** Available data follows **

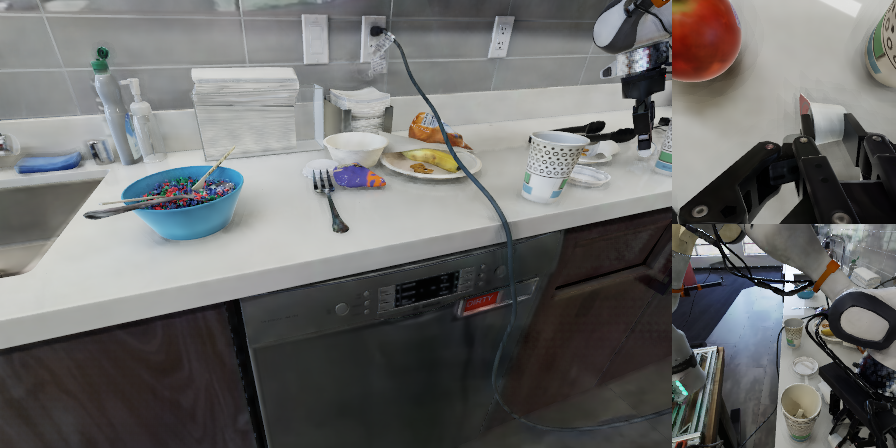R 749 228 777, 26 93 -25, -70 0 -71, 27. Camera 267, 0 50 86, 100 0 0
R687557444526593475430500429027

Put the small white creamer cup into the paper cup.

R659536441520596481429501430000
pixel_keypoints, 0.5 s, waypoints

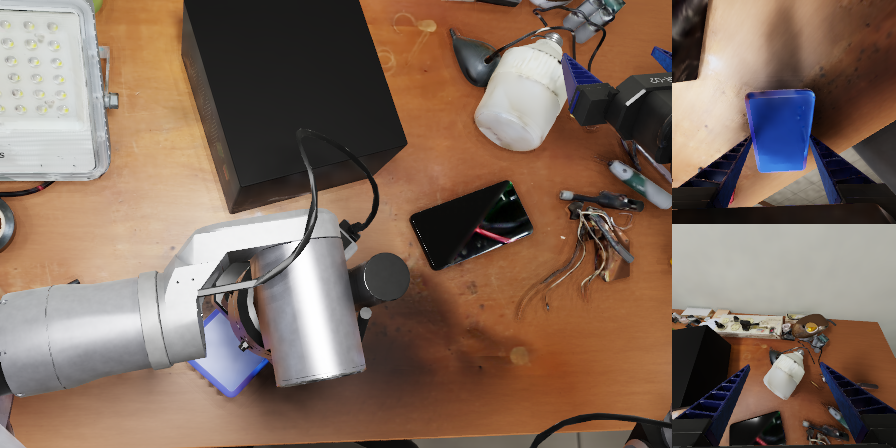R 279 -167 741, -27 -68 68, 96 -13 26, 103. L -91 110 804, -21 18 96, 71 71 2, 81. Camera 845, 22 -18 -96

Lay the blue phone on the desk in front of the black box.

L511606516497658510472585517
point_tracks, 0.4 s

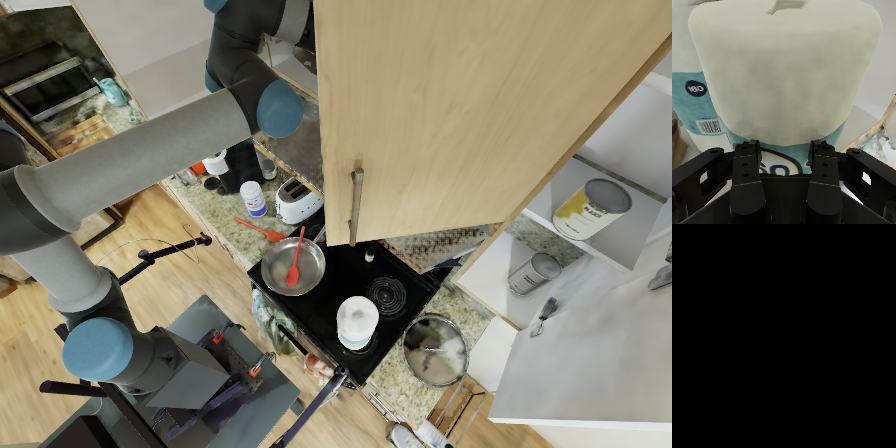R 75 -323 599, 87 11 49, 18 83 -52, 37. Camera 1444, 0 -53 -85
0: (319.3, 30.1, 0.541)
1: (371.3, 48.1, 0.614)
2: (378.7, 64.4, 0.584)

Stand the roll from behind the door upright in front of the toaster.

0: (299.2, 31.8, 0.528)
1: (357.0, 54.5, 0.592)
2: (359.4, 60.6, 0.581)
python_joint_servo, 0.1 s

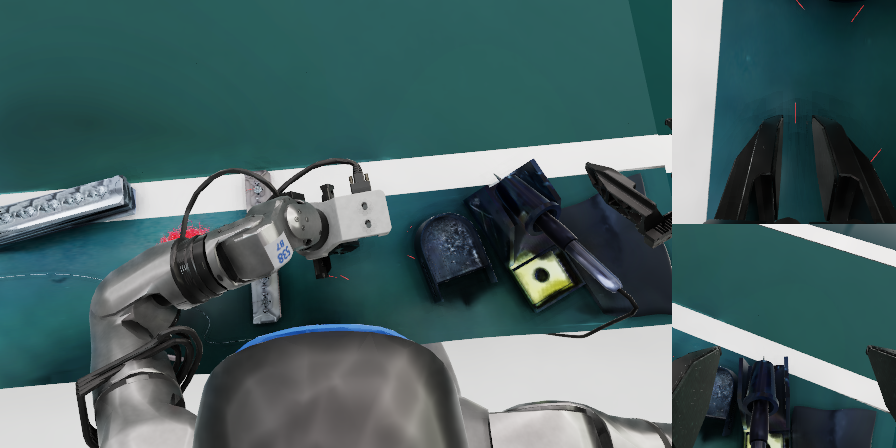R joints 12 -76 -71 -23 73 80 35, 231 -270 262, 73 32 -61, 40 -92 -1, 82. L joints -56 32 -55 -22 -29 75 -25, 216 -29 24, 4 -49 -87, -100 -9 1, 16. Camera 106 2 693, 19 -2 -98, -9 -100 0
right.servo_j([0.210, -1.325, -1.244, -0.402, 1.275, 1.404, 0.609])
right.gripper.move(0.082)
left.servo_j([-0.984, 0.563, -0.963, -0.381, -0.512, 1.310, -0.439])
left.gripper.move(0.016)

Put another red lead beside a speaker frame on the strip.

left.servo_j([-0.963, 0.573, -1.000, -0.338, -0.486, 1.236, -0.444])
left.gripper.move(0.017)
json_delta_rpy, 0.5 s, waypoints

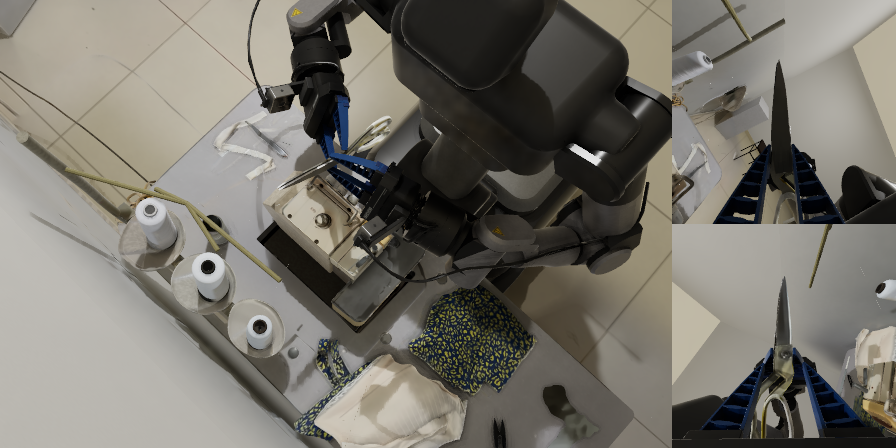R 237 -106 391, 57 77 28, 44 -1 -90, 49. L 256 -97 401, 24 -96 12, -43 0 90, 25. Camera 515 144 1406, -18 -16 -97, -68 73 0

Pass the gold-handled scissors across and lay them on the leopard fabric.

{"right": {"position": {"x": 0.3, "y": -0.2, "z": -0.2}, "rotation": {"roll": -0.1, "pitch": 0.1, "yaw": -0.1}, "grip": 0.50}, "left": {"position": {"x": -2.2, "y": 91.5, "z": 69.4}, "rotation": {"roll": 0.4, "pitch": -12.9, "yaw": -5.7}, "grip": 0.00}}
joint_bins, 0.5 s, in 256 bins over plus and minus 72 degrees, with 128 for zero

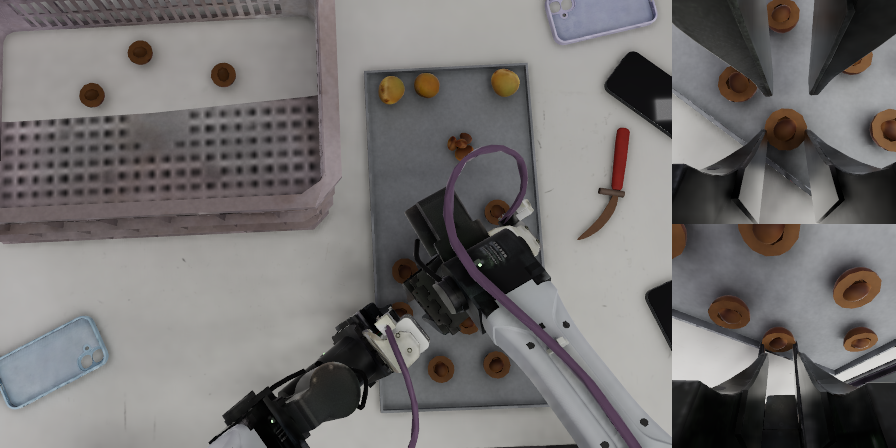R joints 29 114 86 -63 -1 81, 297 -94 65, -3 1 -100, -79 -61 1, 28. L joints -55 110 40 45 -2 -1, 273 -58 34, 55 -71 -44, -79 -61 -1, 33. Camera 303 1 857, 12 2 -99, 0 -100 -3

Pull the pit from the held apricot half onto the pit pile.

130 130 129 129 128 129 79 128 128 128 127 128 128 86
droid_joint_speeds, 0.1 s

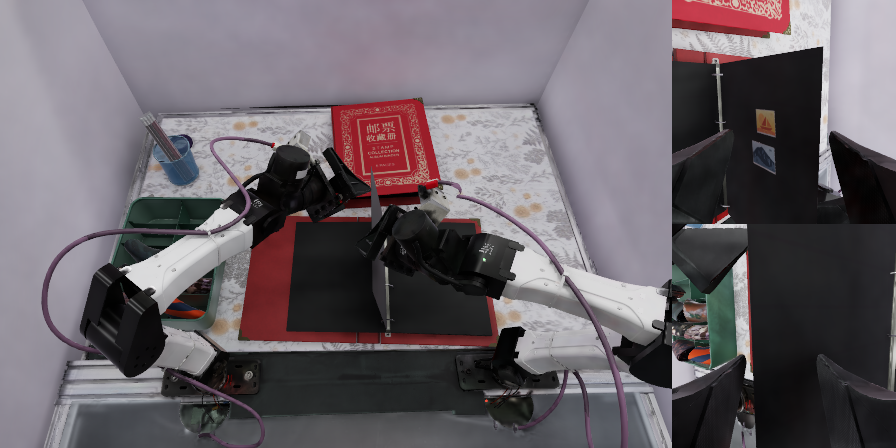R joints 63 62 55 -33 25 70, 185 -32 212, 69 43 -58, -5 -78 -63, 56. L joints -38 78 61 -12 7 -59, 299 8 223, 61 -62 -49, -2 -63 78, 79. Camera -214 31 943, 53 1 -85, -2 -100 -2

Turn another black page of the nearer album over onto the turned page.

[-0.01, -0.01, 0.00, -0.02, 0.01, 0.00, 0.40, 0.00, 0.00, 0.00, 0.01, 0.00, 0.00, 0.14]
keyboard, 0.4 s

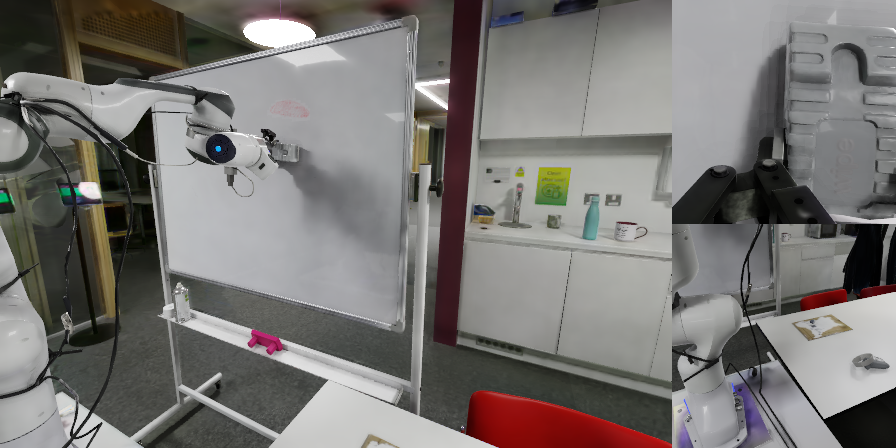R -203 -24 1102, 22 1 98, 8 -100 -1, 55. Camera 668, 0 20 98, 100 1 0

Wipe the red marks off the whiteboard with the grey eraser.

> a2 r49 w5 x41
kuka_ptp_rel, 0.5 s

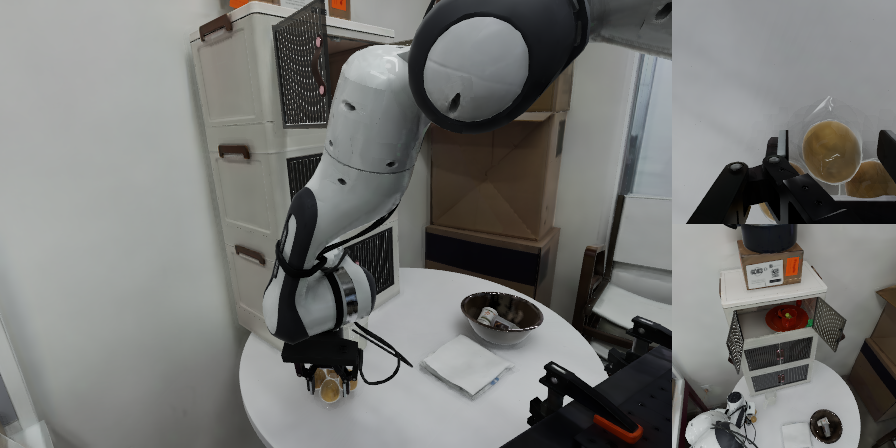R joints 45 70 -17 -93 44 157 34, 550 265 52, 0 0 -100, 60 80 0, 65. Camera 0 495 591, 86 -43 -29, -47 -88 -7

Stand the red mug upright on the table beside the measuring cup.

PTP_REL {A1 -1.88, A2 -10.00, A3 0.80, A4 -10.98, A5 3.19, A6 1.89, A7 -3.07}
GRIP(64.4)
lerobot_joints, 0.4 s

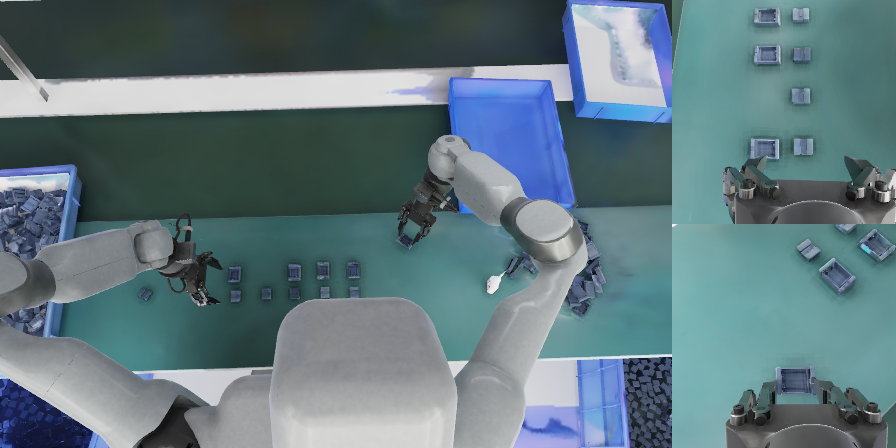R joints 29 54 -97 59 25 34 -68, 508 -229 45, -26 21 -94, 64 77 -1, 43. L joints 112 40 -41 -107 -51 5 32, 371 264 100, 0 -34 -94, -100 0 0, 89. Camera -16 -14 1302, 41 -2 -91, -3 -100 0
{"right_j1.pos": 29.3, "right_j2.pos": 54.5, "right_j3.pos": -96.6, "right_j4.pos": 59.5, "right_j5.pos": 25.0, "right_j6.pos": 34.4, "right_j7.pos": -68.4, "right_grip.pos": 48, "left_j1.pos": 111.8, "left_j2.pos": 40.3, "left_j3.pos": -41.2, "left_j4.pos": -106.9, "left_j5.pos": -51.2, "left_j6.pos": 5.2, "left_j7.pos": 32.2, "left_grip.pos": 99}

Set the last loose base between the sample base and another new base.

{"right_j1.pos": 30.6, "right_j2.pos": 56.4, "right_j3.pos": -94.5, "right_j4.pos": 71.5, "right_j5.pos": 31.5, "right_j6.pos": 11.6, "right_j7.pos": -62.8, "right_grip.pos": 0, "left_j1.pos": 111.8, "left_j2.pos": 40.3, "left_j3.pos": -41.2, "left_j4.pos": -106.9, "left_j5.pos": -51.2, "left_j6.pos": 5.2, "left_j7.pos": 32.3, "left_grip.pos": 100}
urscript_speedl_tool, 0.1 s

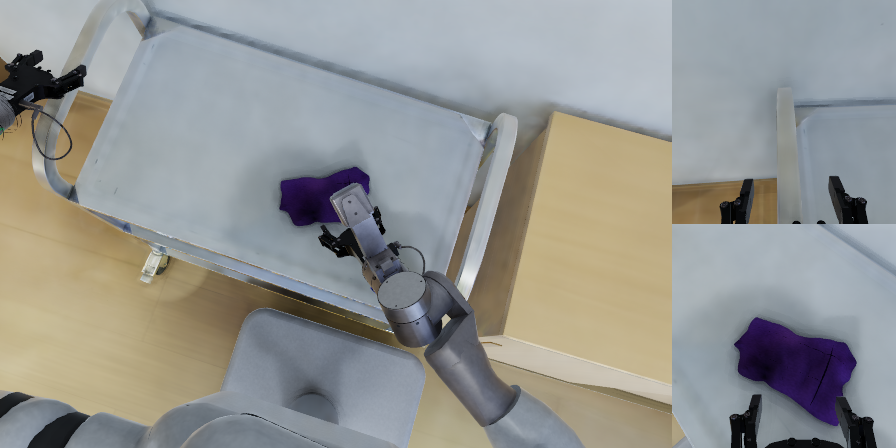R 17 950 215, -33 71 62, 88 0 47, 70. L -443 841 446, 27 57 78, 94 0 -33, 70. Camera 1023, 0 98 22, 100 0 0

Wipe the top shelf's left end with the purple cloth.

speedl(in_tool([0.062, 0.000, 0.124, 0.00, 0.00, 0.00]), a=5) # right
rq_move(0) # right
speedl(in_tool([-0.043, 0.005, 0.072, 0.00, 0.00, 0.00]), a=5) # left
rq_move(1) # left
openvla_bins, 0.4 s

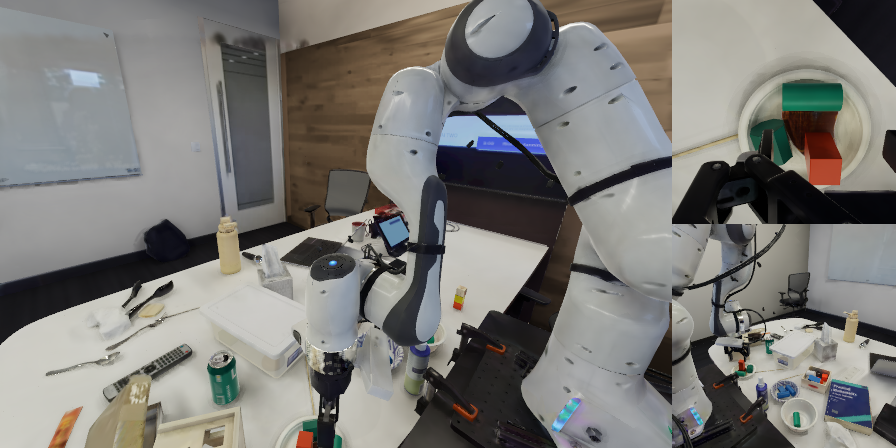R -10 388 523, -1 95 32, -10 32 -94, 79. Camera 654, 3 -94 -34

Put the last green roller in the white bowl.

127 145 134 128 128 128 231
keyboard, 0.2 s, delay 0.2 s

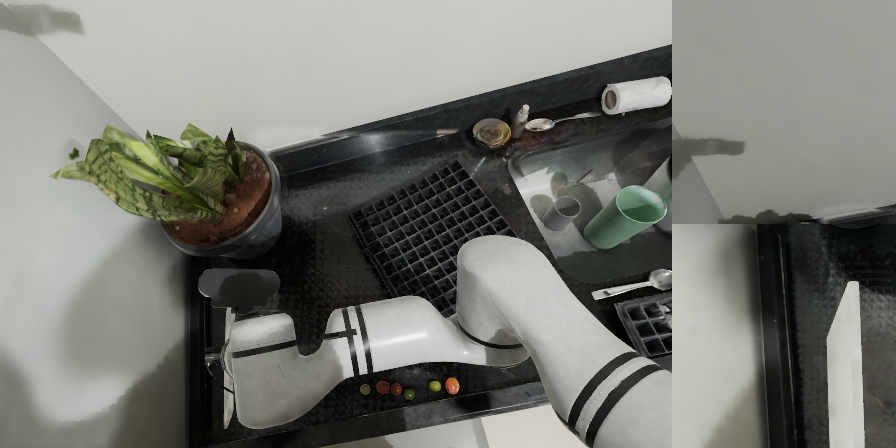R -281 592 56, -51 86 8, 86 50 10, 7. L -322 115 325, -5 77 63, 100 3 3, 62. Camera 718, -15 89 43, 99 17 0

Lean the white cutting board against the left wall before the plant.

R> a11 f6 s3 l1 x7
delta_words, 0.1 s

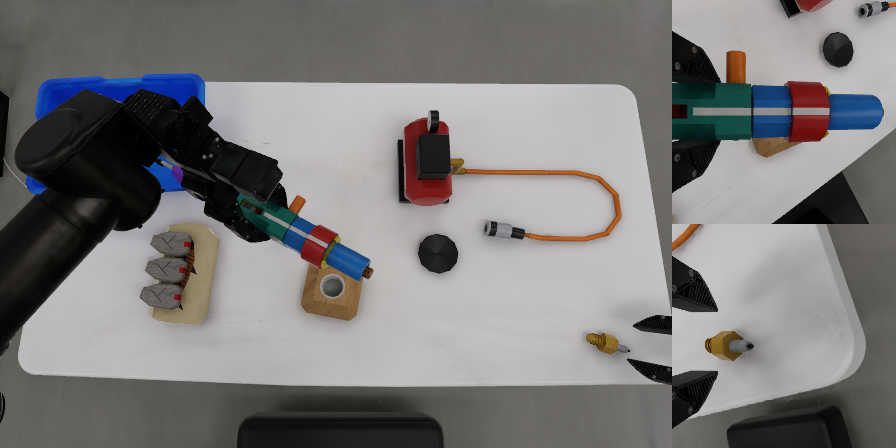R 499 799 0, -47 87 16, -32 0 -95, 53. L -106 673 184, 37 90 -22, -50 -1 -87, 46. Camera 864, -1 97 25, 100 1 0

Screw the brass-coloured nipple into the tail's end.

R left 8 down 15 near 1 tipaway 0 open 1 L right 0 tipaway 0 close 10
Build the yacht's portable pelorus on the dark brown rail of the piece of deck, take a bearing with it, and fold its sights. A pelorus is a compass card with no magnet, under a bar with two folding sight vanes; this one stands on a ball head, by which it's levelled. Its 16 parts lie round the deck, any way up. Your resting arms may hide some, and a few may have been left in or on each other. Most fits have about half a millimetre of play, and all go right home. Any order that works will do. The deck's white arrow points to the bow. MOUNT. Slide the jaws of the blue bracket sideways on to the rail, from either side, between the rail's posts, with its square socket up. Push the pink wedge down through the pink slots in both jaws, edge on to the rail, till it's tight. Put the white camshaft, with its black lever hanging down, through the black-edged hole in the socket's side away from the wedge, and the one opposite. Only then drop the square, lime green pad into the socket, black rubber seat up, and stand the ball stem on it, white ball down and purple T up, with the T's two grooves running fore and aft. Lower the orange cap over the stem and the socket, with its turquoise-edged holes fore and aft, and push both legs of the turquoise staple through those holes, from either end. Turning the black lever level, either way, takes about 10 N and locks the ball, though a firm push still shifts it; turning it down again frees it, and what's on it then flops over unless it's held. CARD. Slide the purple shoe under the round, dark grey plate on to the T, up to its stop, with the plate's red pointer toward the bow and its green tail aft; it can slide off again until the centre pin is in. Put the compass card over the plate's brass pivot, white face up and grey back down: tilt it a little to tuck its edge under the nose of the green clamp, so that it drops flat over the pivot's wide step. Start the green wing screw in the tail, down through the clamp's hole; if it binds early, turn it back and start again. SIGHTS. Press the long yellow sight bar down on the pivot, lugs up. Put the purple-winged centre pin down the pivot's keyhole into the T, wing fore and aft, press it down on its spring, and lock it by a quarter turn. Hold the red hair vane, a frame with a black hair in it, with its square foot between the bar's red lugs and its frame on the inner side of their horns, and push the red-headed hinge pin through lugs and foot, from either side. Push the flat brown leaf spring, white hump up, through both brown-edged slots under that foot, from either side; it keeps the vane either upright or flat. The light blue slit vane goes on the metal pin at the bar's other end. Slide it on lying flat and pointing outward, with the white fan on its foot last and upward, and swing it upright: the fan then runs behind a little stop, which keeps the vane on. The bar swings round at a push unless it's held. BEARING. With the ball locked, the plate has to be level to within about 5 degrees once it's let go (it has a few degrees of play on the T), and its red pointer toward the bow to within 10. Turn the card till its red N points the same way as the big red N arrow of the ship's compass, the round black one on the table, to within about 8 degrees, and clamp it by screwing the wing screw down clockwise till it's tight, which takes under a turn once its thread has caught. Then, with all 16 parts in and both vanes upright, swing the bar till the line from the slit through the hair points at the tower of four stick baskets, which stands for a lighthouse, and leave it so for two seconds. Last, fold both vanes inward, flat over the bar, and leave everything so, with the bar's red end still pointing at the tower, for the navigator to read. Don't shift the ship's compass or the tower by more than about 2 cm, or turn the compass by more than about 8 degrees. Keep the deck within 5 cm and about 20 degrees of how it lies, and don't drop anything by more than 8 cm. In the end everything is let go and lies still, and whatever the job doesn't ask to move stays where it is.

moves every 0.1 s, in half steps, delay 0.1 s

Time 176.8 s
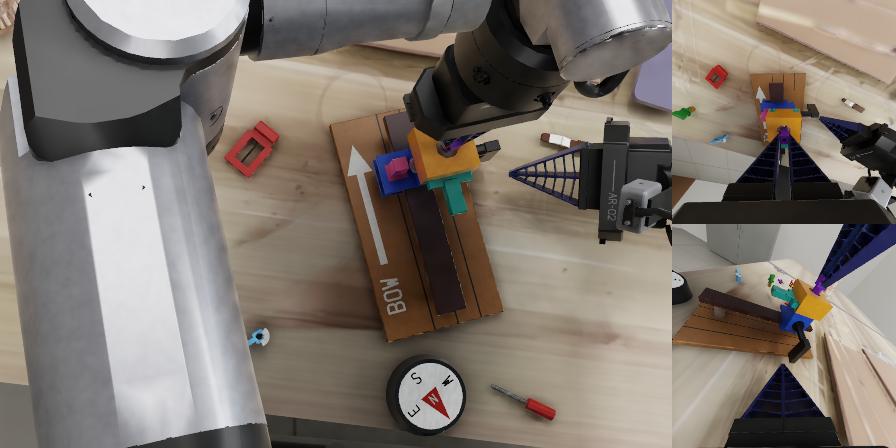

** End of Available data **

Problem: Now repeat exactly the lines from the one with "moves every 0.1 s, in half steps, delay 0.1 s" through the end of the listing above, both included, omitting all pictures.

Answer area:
moves every 0.1 s, in half steps, delay 0.1 s

Time 176.8 s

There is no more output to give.